Não poderia, como fez, afagar e acariciar o detrator mor das Forças Armadas,
inclusive com a medalha da Ordem do Rio Branco, quando mais não seja pelo fato
de ser tal gesto contraditório com a função que exerce. Ou seja, o próprio
presidente é atacado quando a instituição militar é desta forma denegrida.
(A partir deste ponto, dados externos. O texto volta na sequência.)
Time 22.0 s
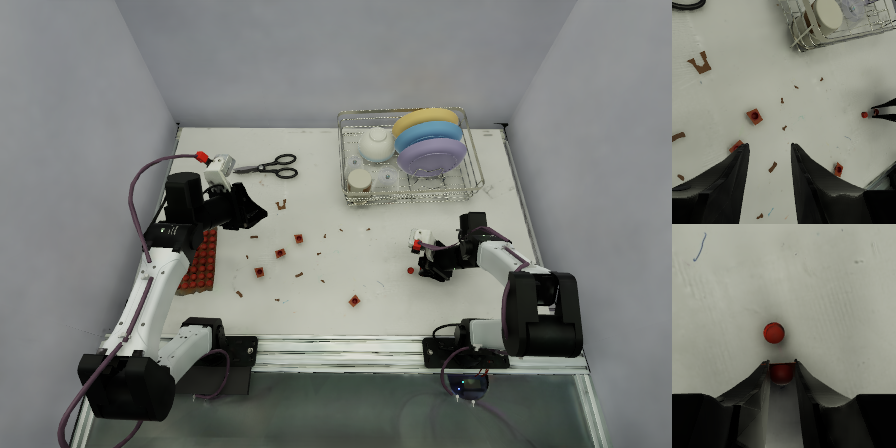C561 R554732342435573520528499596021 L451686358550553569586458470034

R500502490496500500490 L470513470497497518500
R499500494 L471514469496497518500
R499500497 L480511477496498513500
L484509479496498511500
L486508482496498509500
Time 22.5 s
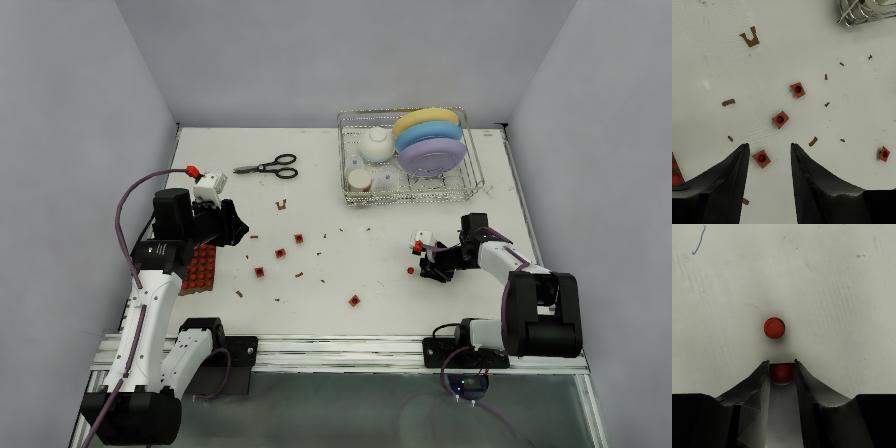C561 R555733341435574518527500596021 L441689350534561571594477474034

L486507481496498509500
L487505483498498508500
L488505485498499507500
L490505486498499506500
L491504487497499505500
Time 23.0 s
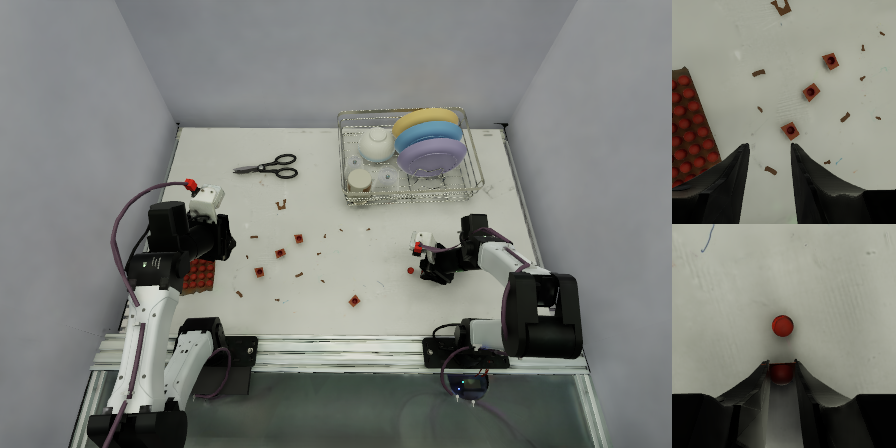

Para melhor compreendermos
o que está ocorrendo em termos de composição política e de ideias, não basta
caracterizarmos o atual governo como sendo formado por conservadores e
liberais, pois algo falta aqui. O grupo dito de conservadores é constituído por
um conservadorismo de tipo ideológico, alicerçado na concepção do político
enquanto distinção amigo/inimigo; por um conservadorismo digamos institucional,
composto por militares e uma ala evangélica que os apoia, e pelos liberais.
Os primeiros
procuram criar uma situação de instabilidade permanente, sempre atacando e
procurando um inimigo, com tal que haja um, por mais imaginário que
eventualmente seja. Nada têm a propor além destes ataques sistemáticos, como se
estivessem à frente de uma revolução, constituindo a sua vanguarda. Quando não
consideram o outro como espelho de si mesmos, o tomam por alguém perigoso. A
insegurança deles se traduz pela instabilidade de sua ação política.
Os segundos
têm como objetivo assegurar a prosperidade do país via a conservação de suas
instituições e dos seus valores. Caracterizam-se pela preservação da ordem
democrática, atentos a desvios que possam afetar o seu curso. O seu
conservadorismo, neste sentido, poderia ser qualificado como essencialmente
institucional, posicionando-se como liberais do ponto de vista da economia. A
pergunta que deveria ser colocada é a seguinte: o que procuram os que os
atacam? Qual seria o seu objetivo?
Os liberais
estão sobretudo voltados para as necessárias reformas econômicas, não tendo
entrado na refrega política. Sabem que tal grau de confronto só prejudica o
projeto reformista, sem o qual o país rumará para um futuro sombrio, com risco,
inclusive, institucional. Estão dando como pressuposto o liberalismo político
que caracteriza as instituições democráticas brasileiras, embora se possa
perguntar pela sua capacidade de resiliência se a reforma da Previdência não
for aprovada ou se o seu desfecho for pífio.
Que o Brasil
tenha mais pessoas com a visão do general Villas Boas!